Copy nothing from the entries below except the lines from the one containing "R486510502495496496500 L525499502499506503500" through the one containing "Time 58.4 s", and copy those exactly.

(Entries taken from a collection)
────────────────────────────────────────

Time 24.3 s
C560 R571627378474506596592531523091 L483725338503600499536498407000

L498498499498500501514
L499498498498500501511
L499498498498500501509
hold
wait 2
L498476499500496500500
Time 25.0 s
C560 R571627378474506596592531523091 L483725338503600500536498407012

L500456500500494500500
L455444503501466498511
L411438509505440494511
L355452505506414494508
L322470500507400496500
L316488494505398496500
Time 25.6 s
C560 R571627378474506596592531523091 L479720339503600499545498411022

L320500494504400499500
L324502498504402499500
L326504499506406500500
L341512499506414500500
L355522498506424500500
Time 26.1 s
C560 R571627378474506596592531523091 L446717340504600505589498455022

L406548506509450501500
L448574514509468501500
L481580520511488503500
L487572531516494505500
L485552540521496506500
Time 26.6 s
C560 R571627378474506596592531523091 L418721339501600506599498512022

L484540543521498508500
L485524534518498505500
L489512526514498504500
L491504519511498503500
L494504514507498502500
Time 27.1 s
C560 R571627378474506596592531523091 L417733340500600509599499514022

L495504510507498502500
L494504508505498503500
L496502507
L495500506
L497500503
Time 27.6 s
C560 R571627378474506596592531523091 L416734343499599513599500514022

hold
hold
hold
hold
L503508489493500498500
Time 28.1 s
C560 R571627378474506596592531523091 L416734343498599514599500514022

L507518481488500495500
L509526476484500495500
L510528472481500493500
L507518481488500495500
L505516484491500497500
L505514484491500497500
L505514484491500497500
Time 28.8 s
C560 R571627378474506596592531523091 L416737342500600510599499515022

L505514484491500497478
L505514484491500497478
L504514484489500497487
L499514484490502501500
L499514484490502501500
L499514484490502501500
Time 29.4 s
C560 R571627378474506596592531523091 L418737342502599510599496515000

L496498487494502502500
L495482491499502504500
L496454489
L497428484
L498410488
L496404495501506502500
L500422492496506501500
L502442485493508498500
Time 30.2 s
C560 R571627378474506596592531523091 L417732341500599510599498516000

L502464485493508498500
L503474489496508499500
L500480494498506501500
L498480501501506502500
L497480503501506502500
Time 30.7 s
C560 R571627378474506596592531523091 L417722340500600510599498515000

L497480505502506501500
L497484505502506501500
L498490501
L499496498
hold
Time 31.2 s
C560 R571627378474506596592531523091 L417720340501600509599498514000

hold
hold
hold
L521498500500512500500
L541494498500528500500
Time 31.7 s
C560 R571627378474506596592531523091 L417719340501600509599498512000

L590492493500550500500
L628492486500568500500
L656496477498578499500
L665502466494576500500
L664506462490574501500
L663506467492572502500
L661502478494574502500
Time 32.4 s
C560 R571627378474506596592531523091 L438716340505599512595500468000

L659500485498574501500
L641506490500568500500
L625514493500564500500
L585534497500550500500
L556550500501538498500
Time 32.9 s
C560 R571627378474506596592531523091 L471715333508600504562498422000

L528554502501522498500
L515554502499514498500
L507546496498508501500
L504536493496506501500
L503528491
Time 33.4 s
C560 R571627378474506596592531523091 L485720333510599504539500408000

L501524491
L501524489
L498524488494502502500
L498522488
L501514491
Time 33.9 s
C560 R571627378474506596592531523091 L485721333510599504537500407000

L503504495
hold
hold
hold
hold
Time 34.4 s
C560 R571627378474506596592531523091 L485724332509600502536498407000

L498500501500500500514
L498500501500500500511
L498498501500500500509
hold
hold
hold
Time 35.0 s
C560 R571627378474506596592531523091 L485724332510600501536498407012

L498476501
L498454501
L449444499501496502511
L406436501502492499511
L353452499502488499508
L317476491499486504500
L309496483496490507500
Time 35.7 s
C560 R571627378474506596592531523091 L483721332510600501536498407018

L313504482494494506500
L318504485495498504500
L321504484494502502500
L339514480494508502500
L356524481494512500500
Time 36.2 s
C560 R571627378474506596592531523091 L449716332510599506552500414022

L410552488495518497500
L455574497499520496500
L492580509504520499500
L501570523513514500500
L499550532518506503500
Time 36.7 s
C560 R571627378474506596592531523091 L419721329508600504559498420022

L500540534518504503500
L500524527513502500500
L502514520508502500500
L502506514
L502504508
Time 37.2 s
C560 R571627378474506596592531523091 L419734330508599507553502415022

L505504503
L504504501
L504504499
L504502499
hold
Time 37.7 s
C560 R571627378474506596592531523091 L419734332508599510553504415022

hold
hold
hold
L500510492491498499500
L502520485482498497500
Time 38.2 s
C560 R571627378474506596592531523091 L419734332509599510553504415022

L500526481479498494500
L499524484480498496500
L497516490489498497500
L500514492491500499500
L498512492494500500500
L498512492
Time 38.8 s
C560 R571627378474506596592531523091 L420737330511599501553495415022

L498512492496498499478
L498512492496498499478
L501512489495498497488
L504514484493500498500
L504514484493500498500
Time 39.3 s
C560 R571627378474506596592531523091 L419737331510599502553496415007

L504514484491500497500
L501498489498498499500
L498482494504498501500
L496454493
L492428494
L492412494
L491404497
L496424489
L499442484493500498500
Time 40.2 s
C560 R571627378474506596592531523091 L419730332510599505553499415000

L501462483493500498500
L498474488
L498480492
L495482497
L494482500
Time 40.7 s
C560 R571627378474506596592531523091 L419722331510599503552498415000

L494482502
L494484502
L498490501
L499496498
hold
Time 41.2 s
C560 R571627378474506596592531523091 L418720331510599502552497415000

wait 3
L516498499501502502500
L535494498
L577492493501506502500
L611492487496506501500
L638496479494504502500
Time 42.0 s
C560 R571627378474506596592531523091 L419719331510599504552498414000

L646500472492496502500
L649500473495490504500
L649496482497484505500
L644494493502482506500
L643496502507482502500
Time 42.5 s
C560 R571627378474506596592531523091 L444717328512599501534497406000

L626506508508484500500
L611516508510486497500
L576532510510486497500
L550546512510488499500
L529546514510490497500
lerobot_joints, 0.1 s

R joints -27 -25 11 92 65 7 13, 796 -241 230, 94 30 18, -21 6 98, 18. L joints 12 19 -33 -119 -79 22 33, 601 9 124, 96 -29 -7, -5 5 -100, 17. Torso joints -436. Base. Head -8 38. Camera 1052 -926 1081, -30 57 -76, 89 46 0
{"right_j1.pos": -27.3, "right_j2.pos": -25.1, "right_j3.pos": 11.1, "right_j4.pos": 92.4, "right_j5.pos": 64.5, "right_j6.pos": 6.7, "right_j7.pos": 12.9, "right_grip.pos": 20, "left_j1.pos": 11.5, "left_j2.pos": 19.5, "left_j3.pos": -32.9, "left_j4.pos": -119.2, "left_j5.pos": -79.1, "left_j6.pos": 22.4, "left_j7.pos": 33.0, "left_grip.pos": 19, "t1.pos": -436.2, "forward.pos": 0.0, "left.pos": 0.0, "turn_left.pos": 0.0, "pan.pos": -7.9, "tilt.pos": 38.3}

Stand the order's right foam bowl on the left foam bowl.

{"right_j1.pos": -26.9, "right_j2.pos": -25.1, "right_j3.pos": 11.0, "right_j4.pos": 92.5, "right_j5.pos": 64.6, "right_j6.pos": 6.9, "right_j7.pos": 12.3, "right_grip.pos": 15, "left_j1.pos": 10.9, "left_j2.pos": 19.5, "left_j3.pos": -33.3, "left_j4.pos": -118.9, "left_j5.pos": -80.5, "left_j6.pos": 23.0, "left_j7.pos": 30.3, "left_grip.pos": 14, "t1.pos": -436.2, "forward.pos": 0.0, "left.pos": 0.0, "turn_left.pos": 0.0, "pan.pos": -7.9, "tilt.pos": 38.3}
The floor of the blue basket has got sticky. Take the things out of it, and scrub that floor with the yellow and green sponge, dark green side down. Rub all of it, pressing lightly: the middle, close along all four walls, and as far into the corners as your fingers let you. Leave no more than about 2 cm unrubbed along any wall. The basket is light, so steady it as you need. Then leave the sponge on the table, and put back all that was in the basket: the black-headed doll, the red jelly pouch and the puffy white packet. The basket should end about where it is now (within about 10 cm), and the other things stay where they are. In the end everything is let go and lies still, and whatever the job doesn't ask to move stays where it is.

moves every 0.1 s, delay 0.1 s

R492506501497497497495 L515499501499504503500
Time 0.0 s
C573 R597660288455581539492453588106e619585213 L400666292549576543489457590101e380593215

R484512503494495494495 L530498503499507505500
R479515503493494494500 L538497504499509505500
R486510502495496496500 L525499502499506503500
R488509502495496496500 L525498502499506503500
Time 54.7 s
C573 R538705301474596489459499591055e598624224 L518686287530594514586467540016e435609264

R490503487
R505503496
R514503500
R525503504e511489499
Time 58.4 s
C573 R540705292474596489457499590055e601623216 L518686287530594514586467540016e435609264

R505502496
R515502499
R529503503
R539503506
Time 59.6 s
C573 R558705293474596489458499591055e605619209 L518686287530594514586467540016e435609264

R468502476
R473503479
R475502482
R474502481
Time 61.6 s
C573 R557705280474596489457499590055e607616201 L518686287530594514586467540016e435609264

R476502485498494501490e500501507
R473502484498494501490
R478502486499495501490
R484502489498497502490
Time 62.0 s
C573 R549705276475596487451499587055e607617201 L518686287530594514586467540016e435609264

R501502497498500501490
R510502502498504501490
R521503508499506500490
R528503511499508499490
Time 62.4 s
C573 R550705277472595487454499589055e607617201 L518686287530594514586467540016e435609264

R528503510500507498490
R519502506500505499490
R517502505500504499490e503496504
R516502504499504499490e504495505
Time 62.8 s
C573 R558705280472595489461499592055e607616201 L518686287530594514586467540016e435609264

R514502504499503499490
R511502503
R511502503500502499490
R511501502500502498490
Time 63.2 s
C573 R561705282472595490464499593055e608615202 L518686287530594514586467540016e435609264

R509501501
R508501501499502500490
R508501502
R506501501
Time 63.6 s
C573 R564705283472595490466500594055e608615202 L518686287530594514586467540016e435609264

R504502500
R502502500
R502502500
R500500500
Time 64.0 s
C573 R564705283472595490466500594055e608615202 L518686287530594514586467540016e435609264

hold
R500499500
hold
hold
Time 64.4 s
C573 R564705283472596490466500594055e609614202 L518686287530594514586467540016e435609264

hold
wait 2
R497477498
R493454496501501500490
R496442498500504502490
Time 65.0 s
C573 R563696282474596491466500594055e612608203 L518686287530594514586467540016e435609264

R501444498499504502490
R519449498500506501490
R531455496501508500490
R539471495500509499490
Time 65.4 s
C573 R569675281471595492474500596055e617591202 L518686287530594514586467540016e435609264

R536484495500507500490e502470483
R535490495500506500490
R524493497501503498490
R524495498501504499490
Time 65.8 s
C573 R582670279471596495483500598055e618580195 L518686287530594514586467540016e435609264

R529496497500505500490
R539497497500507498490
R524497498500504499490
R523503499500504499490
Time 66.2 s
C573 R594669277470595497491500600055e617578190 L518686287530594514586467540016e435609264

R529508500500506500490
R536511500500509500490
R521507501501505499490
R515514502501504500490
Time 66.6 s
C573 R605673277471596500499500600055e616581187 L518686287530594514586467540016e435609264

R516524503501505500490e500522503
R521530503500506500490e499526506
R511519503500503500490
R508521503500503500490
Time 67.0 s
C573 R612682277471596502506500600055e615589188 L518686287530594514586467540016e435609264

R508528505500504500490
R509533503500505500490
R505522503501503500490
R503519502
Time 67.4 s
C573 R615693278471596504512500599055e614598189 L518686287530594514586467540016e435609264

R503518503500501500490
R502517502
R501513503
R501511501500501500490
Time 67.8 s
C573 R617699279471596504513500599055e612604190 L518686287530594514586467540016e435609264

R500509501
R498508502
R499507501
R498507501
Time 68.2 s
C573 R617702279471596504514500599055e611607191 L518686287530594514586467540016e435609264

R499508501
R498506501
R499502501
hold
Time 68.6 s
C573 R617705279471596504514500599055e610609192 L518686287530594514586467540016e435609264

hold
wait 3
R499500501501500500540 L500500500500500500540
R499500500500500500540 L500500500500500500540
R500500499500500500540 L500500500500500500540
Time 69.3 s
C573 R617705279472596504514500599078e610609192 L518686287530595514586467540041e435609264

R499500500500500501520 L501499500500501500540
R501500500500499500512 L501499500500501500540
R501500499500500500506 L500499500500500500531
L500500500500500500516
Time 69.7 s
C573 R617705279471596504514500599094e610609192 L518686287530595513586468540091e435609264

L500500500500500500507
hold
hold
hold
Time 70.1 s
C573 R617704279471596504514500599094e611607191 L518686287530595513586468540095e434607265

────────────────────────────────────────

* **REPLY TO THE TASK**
R486510502495496496500 L525499502499506503500
R488509502495496496500 L525498502499506503500
Time 54.7 s
C573 R538705301474596489459499591055e598624224 L518686287530594514586467540016e435609264

R490503487
R505503496
R514503500
R525503504e511489499
Time 58.4 s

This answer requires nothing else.